Python API

This page outlines how to utilise the cache programatically. We step throught the three aspects illustrated in the diagram below: cacheing, staging and executing.

../_images/execution_process.svg

Illustration of the execution process.

Note

The full Jupyter notebook for this page can accessed here; api.ipynb.

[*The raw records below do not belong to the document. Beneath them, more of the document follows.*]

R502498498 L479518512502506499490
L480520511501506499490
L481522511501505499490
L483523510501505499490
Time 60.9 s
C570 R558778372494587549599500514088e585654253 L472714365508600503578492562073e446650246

Try it for yourself!

Initialisation

from pathlib import Path
import nbformat as nbf
from jupyter_cache import get_cache
from jupyter_cache.base import NbBundleIn
from jupyter_cache.executors import load_executor, list_executors
from jupyter_cache.utils import (
    tabulate_cache_records, 
    tabulate_stage_records
)

First we setup a cache and ensure that it is cleared.

Important

Clearing a cache wipes its entire content, including any settings (such as cache limit).

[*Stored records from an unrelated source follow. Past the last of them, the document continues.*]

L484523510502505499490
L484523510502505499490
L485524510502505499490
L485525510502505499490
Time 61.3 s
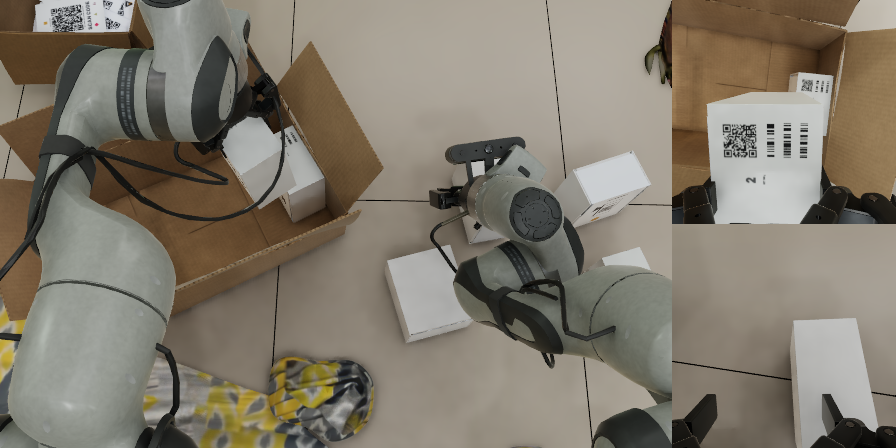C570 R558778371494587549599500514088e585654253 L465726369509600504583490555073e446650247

cache = get_cache(".jupyter_cache")
cache.clear_cache()
cache
JupyterCacheBase('/Users/cjs14/GitHub/jupyter-cache/docs/using/.jupyter_cache')
print(cache.list_cache_records())
print(cache.list_staged_records())
[]
[]

Cacheing Notebooks

To directly cache a notebook:

record = cache.cache_notebook_file(
    path=Path("example_nbs", "basic.ipynb")
)
record
NbCacheRecord(pk=1)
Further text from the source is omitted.